DirectorAlwyn
New member
- Joined
- Apr 4, 2016
- Messages
- 8
- Reaction score
- 0
- Points
- 0
To start, I am also working with the Microsoft team on this (Minh specifically) after sending a number of frowns, but I am hoping someone has ideas on what we might be able to do to help with this, as right now Power Query is causing a number of issues, and as the local Power Query advocate I am in not the best place.
I have a tool that basically was my main learning piece for Power Query that incorporates Power Query, Power Pivot, Excel and Outlook VBA, and some other internal aspects to my company. It has been working nicely since October, with the main analysis step (where quite a few different queries are performed) taking between five and ten minutes. Unfortunately when I installed the February update, the tool completely ceased working and would just hang Excel. After a number of discussions we tried it on 64 bit Excel (32 bit Office 2013 is currently the standard at my company), and discovered that it would work there, but takes 30-50 minutes to run. Beyond this tool specifically, a number of other queries I built have started taking a lot longer than they used to, and one very simple query built to pull from SharePoint fails to even open and causes Excel to crash out entirely. While this doesn't explain everything, I have particularly noticed issues with combining files together, with even small numbers of files (three to five with less than ten rows/columns each) taking a couple of minutes. Excel is frequently using over 500MB of RAM itself, and the various Mashup processes often add enough that all told it's eating over 1 GB and 99% of my CPU. It used to be that it might spike that high for a few seconds right when opening a file, but never stayed that way, which it now does pretty much whenever I have anything with Power Query open (and the Excel usage is high even with a blank workbook, around 300 MB.
In addition, a number of others around the office that I have worked with on Power Query are now experiencing some pretty significant Excel instability even when not using Power Query actively, with Excel crashing out multiple times a day.
The details on the main tool problem are below (from my discussions with Minh at Microsoft), as that is where I have squeezed in most of the analysis on trying to lock this down.
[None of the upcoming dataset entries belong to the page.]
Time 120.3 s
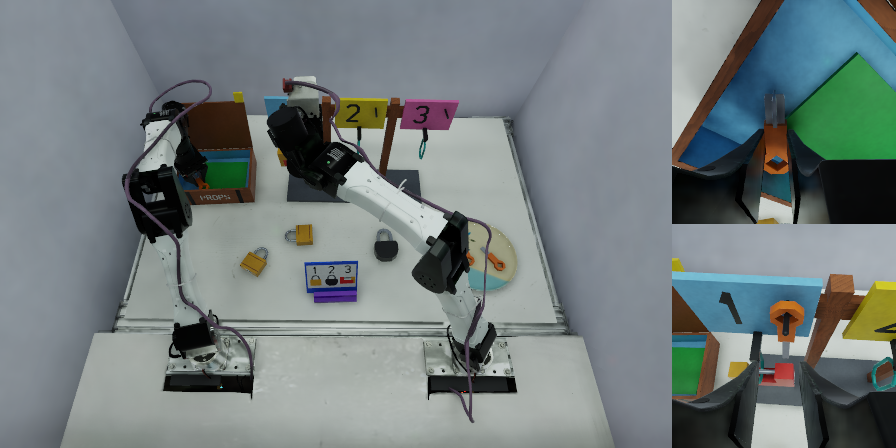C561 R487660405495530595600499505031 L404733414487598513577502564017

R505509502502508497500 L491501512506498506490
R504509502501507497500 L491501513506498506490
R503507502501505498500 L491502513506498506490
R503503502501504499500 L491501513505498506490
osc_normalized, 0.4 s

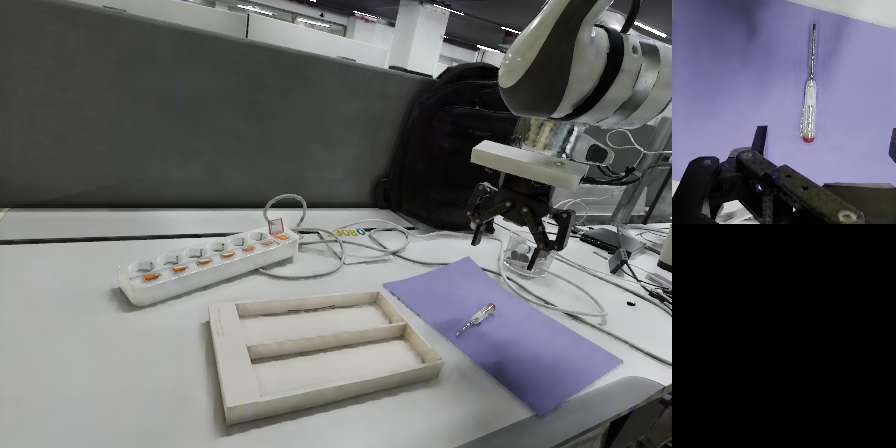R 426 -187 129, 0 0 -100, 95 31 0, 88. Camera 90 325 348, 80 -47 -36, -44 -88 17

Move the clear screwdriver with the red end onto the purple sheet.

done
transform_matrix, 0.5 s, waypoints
For reference most everyone (including me) was using Windows 7 Enterprise 64 bit, with Office 2013 32 bit, RAM varying between 4-16 GB (I have 8 GB), processors are a bit all over the place but nothing we are working on has more then 50,000 rows so I was not anticipating major issues.
If there is any other information I can provide, please let me know. This is an amazing tool that I love working with, I just wish it was actually working at the moment.
---------------------
The particular step of the process I’m using that was hanging for so long had a number of parts (several queries run, analysis performed in PowerPivot, updates done to the pivot table, etc.), but the part that’s having the problem is the step where multiple Excel workbooks have data combined into a single column (M code below). Before the update a couple of weeks back, this would take maybe a couple of minutes to run, but this is now taking over half an hour to run for ~3,000 workbooks, with a total of ~32,000 rows. If I remove the step where this query is refreshed, all the other steps combined complete in less than a minute, but the overall process with this is now taking ~40 minutes to run.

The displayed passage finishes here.